Given how baked-in AI and machine learning are becoming in the medtech space, it is of great importance that developers tapping into the technologies are transparent about how exactly these facilitators of convenience and cost-cutting are performing their duties, particularly in regard to sensitive matters such as patient data. Additionally, the onus is on SaaS vendors and the like to demystify the “black box” aspect of the rapidly advancing technology in play in their products. Ultimately, inherent comprehension of AI from buyers as well as proper labeling and marketing from sellers will make it a more accepted as well as viable medtech market mainstay.
Pear Therapeutics Chief Medical Officer and Head of Development Dr. Yuri Maricich, speaking at the recent AdvaMed MedTech Conference in Boston on a panel called “Artificial Intelligence in Medical Devices: Post Pandemic Implications,” said, “Typically, when we make a pure hardware or a pill, patients aren’t expecting to give their information back to the manufacturer. With connected devices, we’re asking them to give their information back to the manufacturer, so we have this almost sacred duty to protect that data if we’re going to maintain trust. If we violate that trust, it’s going to make it so much harder for all of us to actually bring technologies that are really effective.”

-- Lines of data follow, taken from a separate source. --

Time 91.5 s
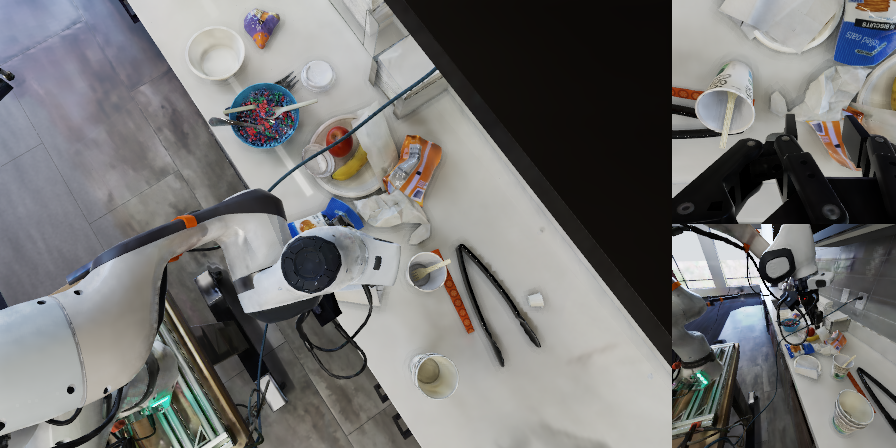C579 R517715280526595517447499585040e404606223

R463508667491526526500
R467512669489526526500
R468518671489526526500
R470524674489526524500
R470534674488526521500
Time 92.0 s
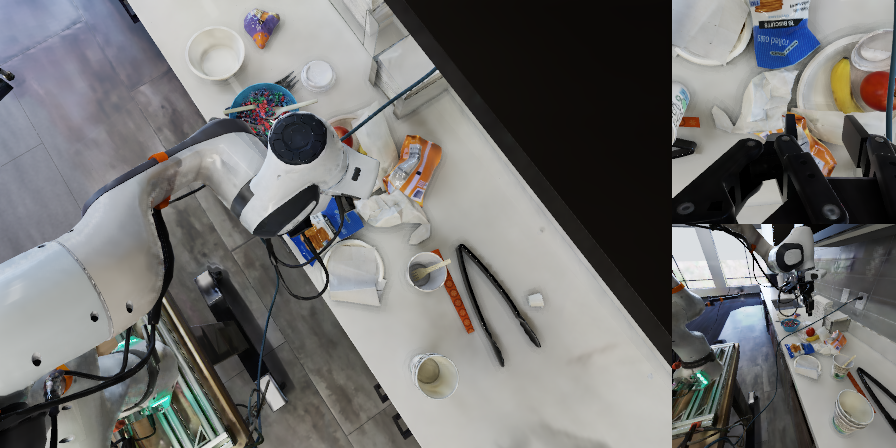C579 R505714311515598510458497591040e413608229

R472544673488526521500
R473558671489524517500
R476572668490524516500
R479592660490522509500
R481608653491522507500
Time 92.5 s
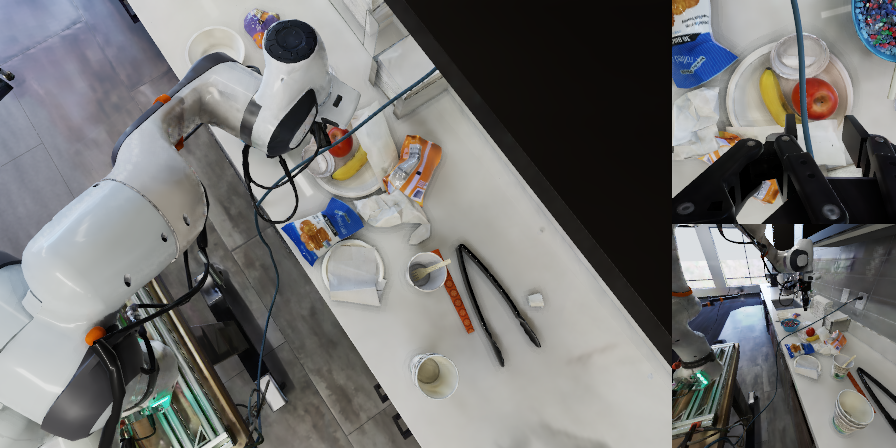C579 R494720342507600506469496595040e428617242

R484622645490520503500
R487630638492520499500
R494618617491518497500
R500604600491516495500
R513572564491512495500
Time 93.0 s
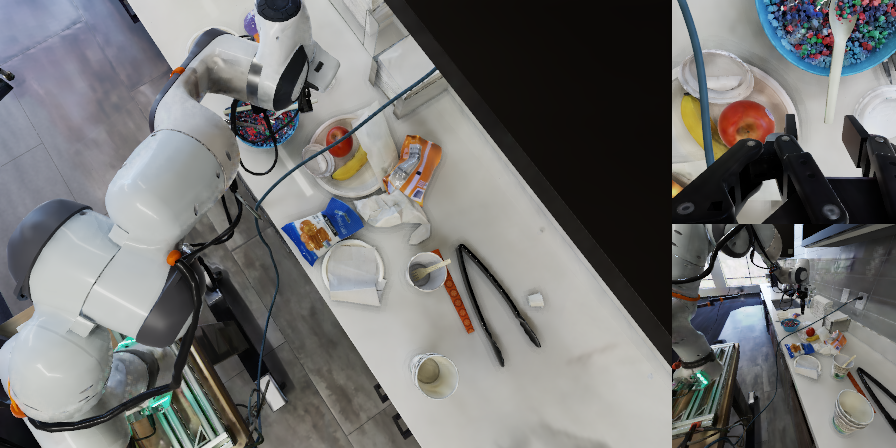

The issue of labeling is an admittedly tough nut to crack, though, according to industry experts. Some say that the FDA could afford an extra bit of leeway in its labeling policies to help AI developers better reach users where they actually are. Exclusively electronic labeling could be a suitable solution, as it automatically keeps up with updates and modifications and might be the best option for adaptation to a wide range of patient needs in the forms of different languages, text variations, or even descriptive video content.